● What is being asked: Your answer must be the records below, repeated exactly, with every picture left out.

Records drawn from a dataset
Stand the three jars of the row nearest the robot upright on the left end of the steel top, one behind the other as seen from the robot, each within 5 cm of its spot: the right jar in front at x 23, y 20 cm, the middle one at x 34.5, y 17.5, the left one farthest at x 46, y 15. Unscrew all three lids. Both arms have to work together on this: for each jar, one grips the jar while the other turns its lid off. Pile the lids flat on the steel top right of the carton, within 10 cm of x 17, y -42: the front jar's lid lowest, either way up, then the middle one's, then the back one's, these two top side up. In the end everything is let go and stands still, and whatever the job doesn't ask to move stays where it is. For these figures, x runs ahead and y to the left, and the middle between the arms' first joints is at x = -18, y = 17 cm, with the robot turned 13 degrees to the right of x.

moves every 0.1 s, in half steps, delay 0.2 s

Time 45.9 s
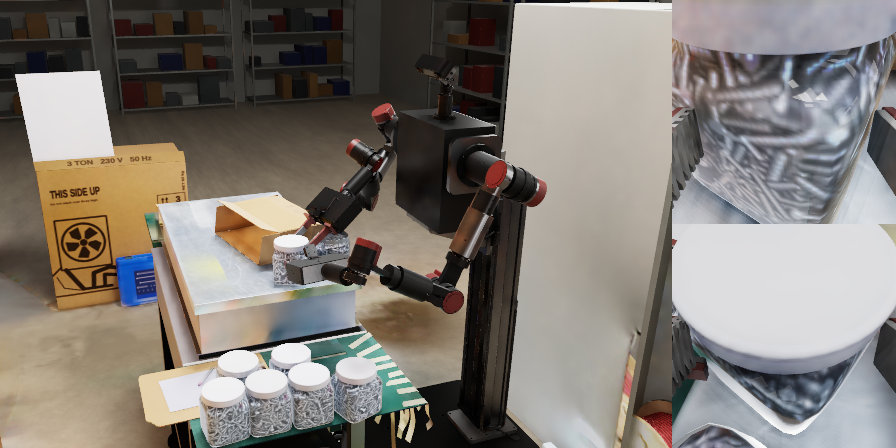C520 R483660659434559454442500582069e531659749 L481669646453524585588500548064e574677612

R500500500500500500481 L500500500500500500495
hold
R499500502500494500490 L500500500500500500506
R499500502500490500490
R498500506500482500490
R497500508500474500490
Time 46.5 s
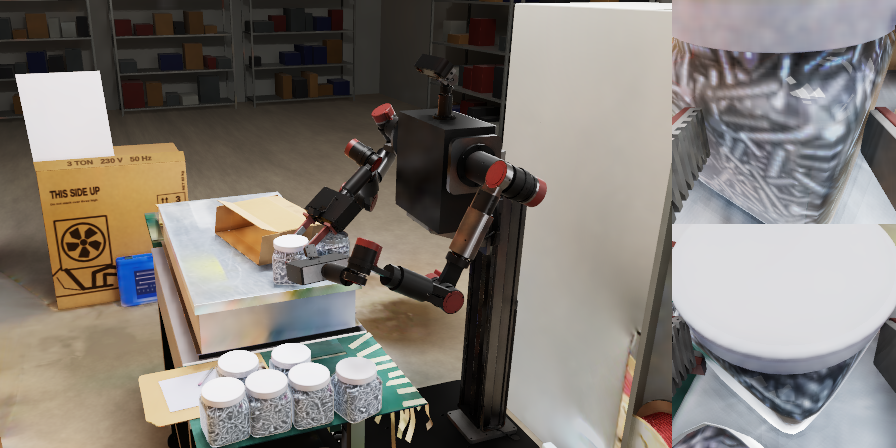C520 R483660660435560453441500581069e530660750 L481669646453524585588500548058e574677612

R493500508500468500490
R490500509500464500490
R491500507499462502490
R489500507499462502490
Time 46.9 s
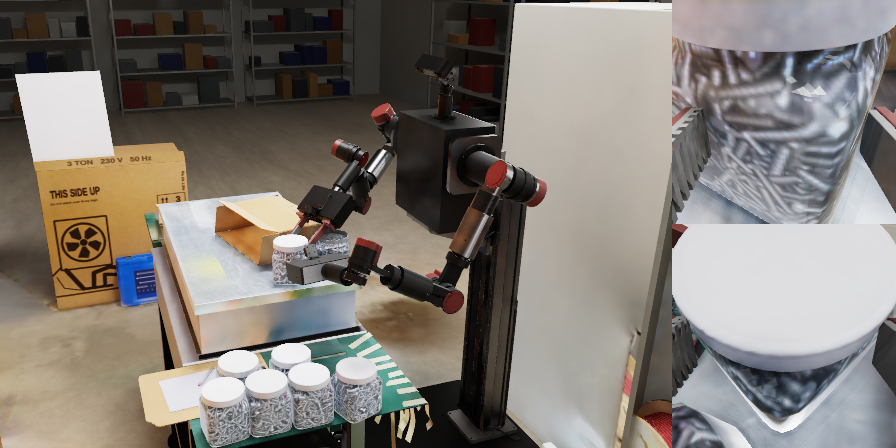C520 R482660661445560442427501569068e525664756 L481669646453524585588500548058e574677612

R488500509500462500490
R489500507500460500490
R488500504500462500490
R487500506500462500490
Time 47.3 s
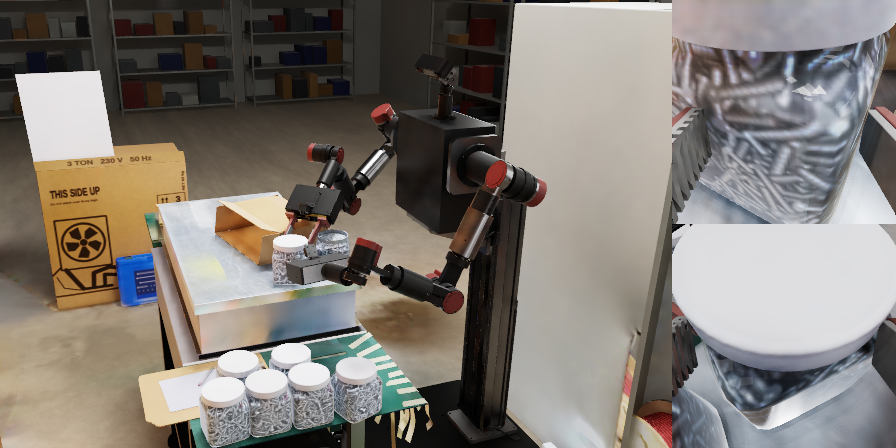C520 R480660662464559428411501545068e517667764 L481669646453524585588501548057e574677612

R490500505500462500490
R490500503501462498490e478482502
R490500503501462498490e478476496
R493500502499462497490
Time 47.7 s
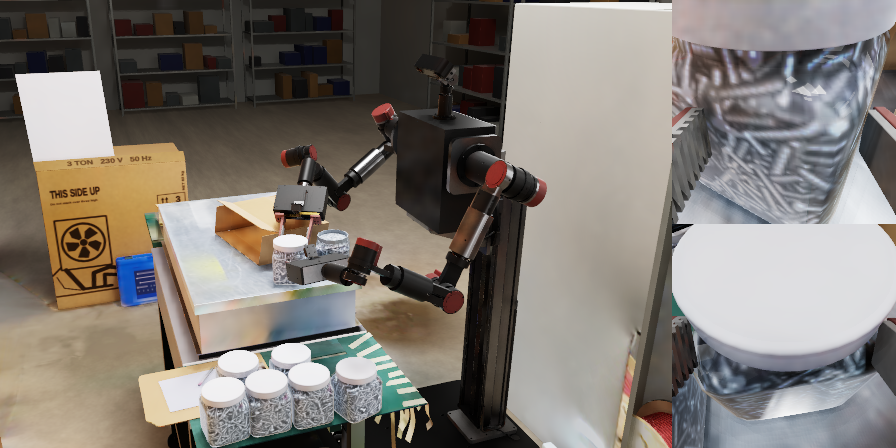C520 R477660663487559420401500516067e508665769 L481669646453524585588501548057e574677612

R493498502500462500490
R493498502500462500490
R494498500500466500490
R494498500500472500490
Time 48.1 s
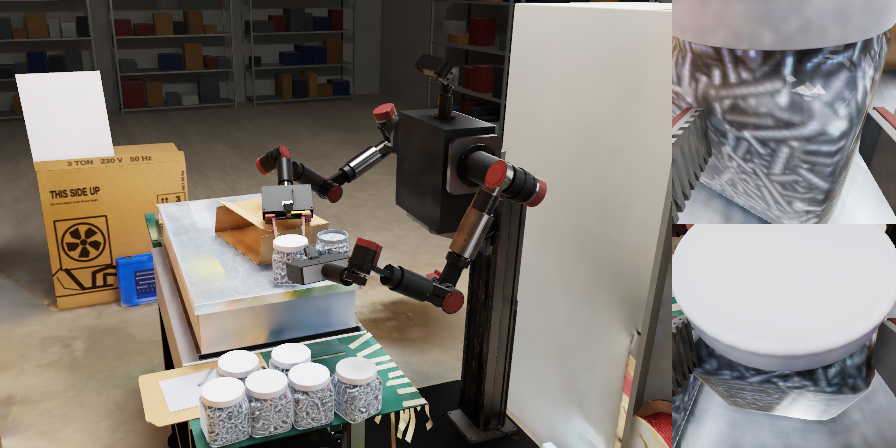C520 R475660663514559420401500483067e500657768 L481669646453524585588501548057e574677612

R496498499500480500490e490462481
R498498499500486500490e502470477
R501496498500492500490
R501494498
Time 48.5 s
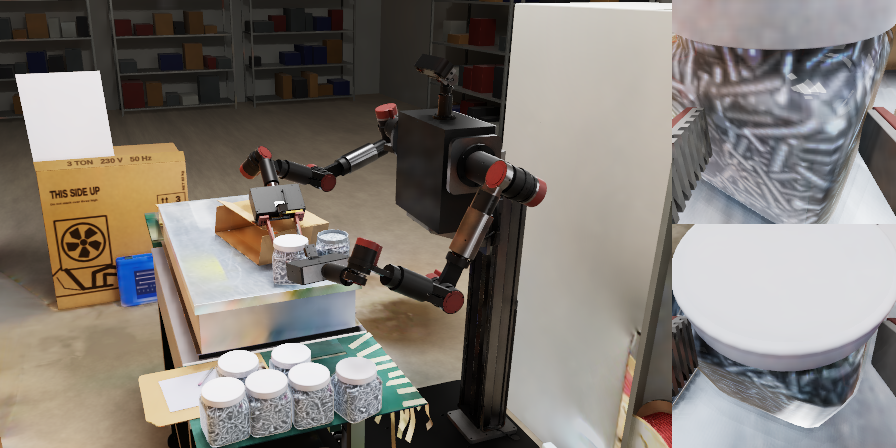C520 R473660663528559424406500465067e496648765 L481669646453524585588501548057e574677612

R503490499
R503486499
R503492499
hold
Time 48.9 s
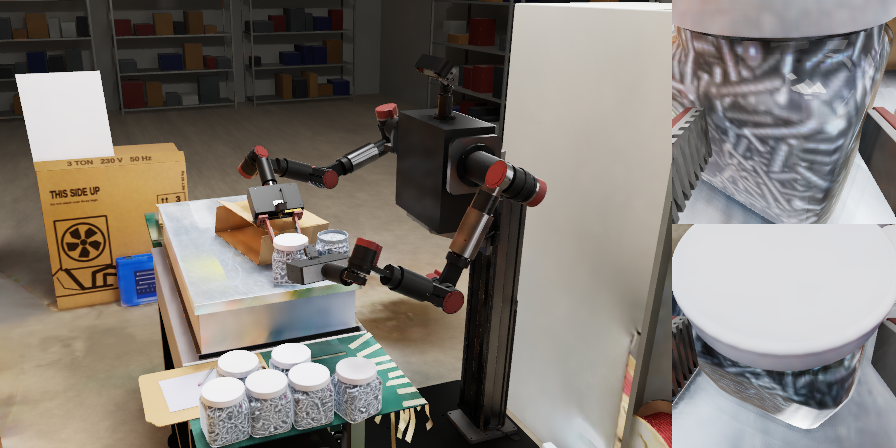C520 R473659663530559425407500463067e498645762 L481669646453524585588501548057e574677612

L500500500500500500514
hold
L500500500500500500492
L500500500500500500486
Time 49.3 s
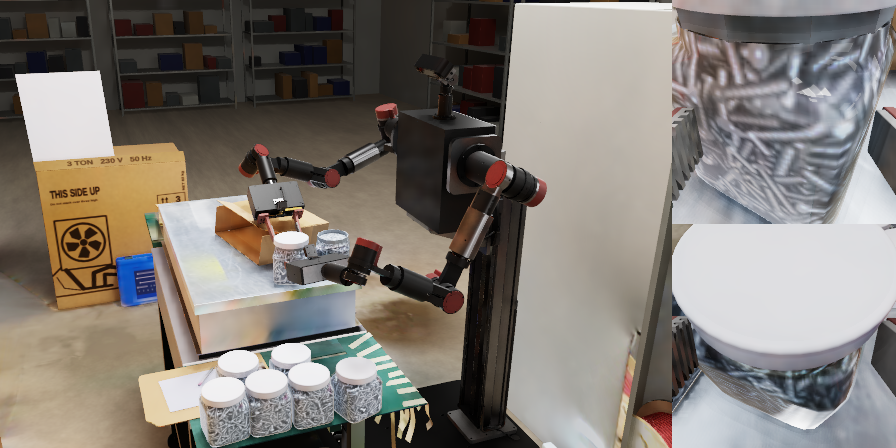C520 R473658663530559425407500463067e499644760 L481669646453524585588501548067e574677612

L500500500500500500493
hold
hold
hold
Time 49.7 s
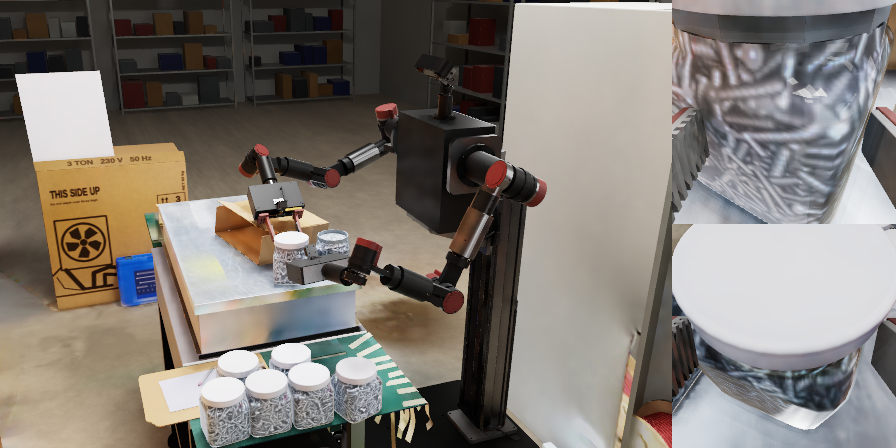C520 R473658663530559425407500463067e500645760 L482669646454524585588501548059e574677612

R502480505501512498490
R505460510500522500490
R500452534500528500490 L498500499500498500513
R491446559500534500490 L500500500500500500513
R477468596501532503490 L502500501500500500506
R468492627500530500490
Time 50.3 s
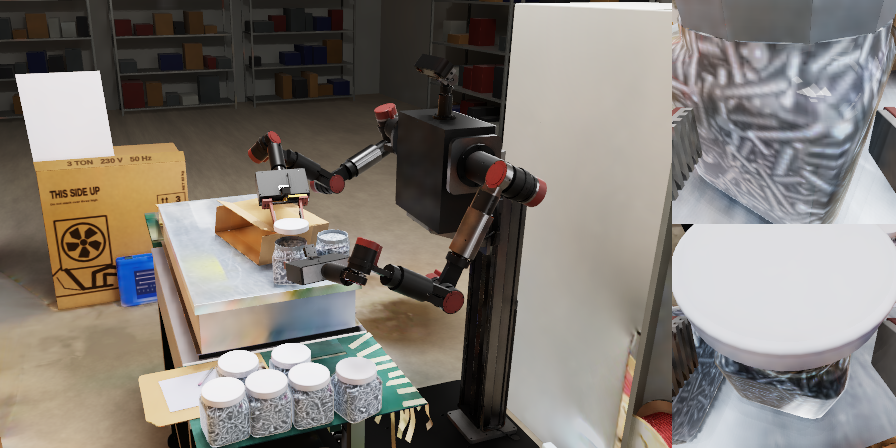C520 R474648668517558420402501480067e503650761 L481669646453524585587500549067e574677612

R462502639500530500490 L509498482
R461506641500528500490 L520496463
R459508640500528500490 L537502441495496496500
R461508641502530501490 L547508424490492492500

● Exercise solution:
Stand the three jars of the row nearest the robot upright on the left end of the steel top, one behind the other as seen from the robot, each within 5 cm of its spot: the right jar in front at x 23, y 20 cm, the middle one at x 34.5, y 17.5, the left one farthest at x 46, y 15. Unscrew all three lids. Both arms have to work together on this: for each jar, one grips the jar while the other turns its lid off. Pile the lids flat on the steel top right of the carton, within 10 cm of x 17, y -42: the front jar's lid lowest, either way up, then the middle one's, then the back one's, these two top side up. In the end everything is let go and stands still, and whatever the job doesn't ask to move stays where it is. For these figures, x runs ahead and y to the left, and the middle between the arms' first joints is at x = -18, y = 17 cm, with the robot turned 13 degrees to the right of x.

moves every 0.1 s, in half steps, delay 0.2 s

Time 45.9 s
C520 R483660659434559454442500582069e531659749 L481669646453524585588500548064e574677612

R500500500500500500481 L500500500500500500495
hold
R499500502500494500490 L500500500500500500506
R499500502500490500490
R498500506500482500490
R497500508500474500490
Time 46.5 s
C520 R483660660435560453441500581069e530660750 L481669646453524585588500548058e574677612

R493500508500468500490
R490500509500464500490
R491500507499462502490
R489500507499462502490
Time 46.9 s
C520 R482660661445560442427501569068e525664756 L481669646453524585588500548058e574677612

R488500509500462500490
R489500507500460500490
R488500504500462500490
R487500506500462500490
Time 47.3 s
C520 R480660662464559428411501545068e517667764 L481669646453524585588501548057e574677612

R490500505500462500490
R490500503501462498490e478482502
R490500503501462498490e478476496
R493500502499462497490
Time 47.7 s
C520 R477660663487559420401500516067e508665769 L481669646453524585588501548057e574677612

R493498502500462500490
R493498502500462500490
R494498500500466500490
R494498500500472500490
Time 48.1 s
C520 R475660663514559420401500483067e500657768 L481669646453524585588501548057e574677612

R496498499500480500490e490462481
R498498499500486500490e502470477
R501496498500492500490
R501494498
Time 48.5 s
C520 R473660663528559424406500465067e496648765 L481669646453524585588501548057e574677612

R503490499
R503486499
R503492499
hold
Time 48.9 s
C520 R473659663530559425407500463067e498645762 L481669646453524585588501548057e574677612

L500500500500500500514
hold
L500500500500500500492
L500500500500500500486
Time 49.3 s
C520 R473658663530559425407500463067e499644760 L481669646453524585588501548067e574677612

L500500500500500500493
hold
hold
hold
Time 49.7 s
C520 R473658663530559425407500463067e500645760 L482669646454524585588501548059e574677612

R502480505501512498490
R505460510500522500490
R500452534500528500490 L498500499500498500513
R491446559500534500490 L500500500500500500513
R477468596501532503490 L502500501500500500506
R468492627500530500490
Time 50.3 s
C520 R474648668517558420402501480067e503650761 L481669646453524585587500549067e574677612

R462502639500530500490 L509498482
R461506641500528500490 L520496463
R459508640500528500490 L537502441495496496500
R461508641502530501490 L547508424490492492500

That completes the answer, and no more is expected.